Using a standard normal distribution table or calculator, we find that the likelihood of obtaining a z-score of -2.50 or lower is approximately 0.0062, or 0.62%. Therefore, the likelihood that the mean of 50 adults' body temperatures is 97.98 °F or lower is about 0.62%.

e. To determine if a body temperature of 101.00 °F is unusual, we can compare the z-score to a standard normal distribution. Generally, z-scores greater than 2 or less than -2 are considered unusual.

To calculate the z-score:
x = 101.00 °F
μ = 98.20 °F
σ = 0.62 °F

z = (101.00 - 98.20) / 0.62
z = 2.8 / 0.62
z ≈ 4.516

The z-score of approximately 4.516 is greater than 2, indicating that a body temperature of 101.00 °F is considered unusual.

We can conclude that a body temperature of 101.00 °F is unusual, as it falls outside the normal range.

f. To find the body temperature that corresponds to the 95th percentile, we need to use a standard normal distribution table or calculator. The 95th percentile corresponds to a z-score of approximately 1.645.

Using the formula:

z = (x - μ) / σ

where x is the body temperature, μ is the mean, σ is the standard deviation, and z is the z-score.

In this case, we have:
μ = 98.20 °F
σ = 0.62 °F
z = 1.645

To solve for x (the body temperature), we rearrange the formula:
x = z * σ + μ

x = 1.645 * 0.62 + 98.20
x ≈ 1.0199 + 98.20
x ≈ 99.2199

Therefore, the body temperature that corresponds to the 95th percentile is approximately 99.22 °F.

g. To find the body temperature that corresponds to the 5th percentile, we use the same process as in the previous step. The 5th percentile corresponds to a z-score of approximately -1.645.

Using the formula:
z = (x - μ) / σ

where x is the body temperature, μ is the mean, σ is the standard deviation, and z is the z-score.
μ = 98.20 °F
σ = 0.62 °F
z = -1.645

To solve for x:
x = z * σ + μ

x = -1.645 * 0.62 + 98.20
x ≈ -1.0199 + 98.20
x ≈ 97.1801

Therefore, the body temperature that corresponds to the 5th percentile is approximately 97.18 °F.
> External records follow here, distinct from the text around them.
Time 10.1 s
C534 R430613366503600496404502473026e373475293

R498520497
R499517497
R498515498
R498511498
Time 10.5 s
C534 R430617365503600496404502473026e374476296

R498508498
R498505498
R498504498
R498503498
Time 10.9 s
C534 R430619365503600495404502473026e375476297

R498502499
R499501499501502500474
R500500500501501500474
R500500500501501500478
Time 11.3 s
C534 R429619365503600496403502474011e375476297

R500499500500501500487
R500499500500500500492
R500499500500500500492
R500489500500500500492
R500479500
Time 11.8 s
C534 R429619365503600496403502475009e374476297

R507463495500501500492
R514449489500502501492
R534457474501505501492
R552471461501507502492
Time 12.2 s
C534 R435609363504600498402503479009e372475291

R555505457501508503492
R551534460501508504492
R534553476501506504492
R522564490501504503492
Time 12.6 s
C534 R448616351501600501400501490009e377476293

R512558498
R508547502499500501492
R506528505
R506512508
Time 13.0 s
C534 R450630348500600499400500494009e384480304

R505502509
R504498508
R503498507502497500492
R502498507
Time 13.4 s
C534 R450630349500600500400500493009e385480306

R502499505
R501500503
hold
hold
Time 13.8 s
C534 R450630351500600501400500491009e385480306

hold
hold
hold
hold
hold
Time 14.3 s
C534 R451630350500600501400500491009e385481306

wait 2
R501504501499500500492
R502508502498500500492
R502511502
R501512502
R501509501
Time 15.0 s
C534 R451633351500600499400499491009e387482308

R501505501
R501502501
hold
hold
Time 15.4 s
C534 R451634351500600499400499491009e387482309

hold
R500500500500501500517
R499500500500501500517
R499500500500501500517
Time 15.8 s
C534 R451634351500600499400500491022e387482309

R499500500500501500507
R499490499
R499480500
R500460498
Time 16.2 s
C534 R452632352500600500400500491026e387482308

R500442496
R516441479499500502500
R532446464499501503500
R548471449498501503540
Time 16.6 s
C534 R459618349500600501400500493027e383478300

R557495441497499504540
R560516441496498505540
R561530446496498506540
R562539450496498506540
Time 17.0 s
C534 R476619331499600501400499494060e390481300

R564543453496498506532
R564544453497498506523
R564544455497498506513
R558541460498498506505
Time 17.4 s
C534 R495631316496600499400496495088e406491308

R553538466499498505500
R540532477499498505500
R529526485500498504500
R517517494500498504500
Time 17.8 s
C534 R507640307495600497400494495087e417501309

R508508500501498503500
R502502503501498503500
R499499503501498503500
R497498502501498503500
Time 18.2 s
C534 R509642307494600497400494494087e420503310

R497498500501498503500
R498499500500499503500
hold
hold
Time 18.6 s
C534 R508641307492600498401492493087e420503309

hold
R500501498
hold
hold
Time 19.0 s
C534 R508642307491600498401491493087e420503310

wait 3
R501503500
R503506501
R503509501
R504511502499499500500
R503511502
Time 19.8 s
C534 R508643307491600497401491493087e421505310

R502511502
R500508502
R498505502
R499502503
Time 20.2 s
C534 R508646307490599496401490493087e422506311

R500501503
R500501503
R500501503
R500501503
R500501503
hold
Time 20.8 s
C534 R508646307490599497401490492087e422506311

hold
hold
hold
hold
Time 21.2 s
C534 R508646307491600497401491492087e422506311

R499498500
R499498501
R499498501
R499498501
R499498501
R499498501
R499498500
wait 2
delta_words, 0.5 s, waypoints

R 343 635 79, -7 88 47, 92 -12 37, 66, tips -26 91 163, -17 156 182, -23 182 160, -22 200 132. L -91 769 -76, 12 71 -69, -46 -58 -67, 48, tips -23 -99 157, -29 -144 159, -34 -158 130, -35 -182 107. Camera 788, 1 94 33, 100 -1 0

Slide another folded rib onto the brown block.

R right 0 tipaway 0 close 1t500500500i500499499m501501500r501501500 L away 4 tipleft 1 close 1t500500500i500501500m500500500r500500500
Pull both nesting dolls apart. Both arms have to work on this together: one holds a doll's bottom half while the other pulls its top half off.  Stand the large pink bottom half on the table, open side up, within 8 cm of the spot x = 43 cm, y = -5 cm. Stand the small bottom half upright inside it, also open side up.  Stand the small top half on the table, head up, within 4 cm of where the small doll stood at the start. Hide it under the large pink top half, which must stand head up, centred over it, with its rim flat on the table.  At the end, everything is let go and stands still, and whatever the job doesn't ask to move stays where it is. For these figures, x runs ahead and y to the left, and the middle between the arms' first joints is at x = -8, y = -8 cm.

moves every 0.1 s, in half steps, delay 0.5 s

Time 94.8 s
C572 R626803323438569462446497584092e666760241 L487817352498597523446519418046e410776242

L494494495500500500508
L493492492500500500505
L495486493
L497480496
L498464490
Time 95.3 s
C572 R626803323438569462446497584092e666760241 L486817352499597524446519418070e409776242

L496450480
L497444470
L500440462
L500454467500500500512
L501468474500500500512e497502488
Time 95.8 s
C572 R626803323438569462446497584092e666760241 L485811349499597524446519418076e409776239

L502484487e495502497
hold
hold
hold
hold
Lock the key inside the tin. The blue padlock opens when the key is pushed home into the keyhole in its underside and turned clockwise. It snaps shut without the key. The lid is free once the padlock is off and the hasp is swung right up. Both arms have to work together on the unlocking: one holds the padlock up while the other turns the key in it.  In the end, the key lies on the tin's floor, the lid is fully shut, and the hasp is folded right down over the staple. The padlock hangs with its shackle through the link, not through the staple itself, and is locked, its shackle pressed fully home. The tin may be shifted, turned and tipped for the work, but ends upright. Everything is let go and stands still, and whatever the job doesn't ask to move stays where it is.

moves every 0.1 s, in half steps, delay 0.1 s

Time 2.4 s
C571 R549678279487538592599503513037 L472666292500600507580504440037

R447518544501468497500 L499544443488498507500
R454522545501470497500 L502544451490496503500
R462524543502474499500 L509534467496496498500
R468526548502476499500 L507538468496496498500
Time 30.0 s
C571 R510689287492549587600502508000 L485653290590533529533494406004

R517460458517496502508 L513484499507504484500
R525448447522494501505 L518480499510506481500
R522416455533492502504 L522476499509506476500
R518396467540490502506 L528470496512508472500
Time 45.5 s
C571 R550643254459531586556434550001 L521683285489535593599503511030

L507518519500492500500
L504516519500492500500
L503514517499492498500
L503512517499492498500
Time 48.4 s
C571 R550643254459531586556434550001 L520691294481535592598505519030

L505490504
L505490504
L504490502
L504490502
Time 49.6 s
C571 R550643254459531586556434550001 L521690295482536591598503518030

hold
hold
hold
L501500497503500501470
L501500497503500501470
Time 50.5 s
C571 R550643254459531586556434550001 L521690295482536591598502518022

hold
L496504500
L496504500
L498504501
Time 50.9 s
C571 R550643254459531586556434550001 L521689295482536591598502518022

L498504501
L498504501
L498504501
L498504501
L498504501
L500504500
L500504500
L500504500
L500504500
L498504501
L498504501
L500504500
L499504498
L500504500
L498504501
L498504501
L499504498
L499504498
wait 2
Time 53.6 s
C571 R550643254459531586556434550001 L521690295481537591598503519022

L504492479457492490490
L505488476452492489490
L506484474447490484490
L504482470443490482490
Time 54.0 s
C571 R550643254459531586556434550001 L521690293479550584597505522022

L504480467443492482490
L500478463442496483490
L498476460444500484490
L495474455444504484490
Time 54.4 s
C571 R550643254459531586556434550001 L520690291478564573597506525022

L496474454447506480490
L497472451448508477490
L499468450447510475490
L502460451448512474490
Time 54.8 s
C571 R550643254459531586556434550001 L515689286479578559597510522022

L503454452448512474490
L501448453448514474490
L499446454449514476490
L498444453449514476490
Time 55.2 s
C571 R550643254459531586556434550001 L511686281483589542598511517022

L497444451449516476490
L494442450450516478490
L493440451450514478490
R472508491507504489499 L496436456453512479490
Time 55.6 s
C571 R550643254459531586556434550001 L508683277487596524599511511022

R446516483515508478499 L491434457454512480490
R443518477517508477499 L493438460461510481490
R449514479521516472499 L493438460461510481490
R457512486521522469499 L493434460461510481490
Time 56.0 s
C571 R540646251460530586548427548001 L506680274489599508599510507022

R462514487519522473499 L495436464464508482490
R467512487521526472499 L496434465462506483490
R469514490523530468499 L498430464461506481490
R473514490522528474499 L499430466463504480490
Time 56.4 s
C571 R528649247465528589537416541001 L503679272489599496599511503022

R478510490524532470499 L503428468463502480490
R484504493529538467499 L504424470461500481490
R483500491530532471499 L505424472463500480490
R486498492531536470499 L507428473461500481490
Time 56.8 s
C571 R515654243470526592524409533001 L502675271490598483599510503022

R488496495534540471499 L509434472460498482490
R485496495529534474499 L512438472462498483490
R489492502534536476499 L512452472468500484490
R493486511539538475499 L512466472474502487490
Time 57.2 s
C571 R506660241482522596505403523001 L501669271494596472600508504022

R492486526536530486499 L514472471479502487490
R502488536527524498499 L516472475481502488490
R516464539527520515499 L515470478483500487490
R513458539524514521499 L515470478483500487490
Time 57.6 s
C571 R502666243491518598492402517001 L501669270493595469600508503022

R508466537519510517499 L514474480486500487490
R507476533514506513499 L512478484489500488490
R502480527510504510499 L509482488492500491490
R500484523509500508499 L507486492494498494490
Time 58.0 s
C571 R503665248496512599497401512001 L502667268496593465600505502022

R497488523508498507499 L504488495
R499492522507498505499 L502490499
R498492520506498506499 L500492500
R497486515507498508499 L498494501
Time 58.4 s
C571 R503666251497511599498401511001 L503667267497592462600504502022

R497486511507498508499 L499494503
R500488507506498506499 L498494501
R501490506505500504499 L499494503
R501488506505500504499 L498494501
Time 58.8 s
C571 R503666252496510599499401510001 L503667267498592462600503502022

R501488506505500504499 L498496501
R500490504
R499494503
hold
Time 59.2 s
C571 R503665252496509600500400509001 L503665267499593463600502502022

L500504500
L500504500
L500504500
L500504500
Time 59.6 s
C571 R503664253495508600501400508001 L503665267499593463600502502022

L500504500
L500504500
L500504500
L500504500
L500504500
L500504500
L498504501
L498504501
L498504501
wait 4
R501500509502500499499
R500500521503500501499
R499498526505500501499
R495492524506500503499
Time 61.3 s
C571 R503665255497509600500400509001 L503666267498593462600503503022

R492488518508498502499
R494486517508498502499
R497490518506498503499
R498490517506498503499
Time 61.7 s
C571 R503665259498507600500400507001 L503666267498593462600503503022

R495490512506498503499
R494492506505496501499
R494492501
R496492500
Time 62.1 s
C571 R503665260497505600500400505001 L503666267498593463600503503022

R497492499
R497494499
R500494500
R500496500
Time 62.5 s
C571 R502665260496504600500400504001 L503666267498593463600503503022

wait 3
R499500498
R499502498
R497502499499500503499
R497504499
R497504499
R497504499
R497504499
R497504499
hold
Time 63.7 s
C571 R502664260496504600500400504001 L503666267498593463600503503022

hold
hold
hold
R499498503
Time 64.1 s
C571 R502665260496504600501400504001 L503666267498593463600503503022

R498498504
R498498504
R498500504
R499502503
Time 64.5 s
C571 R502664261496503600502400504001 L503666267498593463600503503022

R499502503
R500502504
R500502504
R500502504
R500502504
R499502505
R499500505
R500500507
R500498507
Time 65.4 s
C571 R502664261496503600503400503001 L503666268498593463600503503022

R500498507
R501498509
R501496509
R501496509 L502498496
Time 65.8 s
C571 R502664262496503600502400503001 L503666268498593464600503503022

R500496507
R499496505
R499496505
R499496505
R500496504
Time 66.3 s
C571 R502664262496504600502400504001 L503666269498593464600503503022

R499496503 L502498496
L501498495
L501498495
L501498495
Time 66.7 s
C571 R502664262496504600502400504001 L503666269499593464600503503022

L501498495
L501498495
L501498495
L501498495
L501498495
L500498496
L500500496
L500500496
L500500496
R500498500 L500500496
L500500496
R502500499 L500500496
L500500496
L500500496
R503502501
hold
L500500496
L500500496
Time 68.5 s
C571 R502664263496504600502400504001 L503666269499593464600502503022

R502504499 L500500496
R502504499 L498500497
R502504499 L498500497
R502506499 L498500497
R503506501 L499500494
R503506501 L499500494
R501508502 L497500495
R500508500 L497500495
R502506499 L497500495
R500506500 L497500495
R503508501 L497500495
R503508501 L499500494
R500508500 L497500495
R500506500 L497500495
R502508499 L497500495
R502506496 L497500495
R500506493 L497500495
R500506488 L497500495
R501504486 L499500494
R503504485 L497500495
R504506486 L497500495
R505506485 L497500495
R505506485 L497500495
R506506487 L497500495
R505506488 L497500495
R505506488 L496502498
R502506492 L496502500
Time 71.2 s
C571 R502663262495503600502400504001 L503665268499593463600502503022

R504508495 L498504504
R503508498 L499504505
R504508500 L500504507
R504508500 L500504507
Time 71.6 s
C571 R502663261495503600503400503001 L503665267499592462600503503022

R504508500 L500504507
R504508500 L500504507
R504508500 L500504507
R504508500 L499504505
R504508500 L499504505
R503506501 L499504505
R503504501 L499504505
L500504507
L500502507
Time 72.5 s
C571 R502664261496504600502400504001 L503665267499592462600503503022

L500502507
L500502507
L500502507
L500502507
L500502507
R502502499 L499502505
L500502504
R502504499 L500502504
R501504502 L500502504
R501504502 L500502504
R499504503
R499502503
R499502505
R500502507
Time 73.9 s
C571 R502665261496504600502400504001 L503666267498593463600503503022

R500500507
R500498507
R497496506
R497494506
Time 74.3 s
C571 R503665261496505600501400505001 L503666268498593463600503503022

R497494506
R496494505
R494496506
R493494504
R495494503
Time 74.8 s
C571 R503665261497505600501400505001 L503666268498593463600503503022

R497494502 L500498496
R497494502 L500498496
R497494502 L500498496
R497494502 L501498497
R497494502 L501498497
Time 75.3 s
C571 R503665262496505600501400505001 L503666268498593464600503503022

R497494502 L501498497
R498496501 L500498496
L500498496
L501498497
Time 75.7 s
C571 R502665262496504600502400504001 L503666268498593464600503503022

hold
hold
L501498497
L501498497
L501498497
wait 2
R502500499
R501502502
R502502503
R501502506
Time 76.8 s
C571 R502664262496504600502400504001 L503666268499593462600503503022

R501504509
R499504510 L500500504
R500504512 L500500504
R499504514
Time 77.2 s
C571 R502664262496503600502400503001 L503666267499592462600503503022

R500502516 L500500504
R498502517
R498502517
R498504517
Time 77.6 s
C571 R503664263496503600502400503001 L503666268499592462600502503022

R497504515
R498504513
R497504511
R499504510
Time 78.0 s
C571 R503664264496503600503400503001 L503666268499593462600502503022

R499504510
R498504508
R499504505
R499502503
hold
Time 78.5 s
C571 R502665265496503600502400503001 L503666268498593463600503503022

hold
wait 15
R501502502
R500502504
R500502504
h. To determine the percentage of normal and healthy adults who would be considered to have a fever according to Bellevue Hospital's cutoff of 100.6 °F, we need to calculate the z-score based on this cutoff.

Using the formula:
z = (x - μ) / σ

where x is the cutoff temperature, μ is the mean, σ is the standard deviation, and z is the z-score.
x = 100.6 °F
μ = 98.20 °F
σ = 0.62 °F

z = (100.6 - 98.20) / 0.62
z ≈ 2.459

To find the percentage of normal and healthy adults with a body temperature greater than 100.6 °F, we can use the standard normal distribution table or calculator to find the area to the right of the z-score of 2.459.

The area to the right of 2.459 is approximately 0.0067, or 0.67%.

Therefore, approximately 0.67% of normal and healthy adults would be considered to have a fever based on Bellevue Hospital's cutoff of 100.6 °F.

This low percentage indicates that the cutoff of 100.6 °F may not be appropriate for determining if someone has a fever in the general population of normal and healthy adults.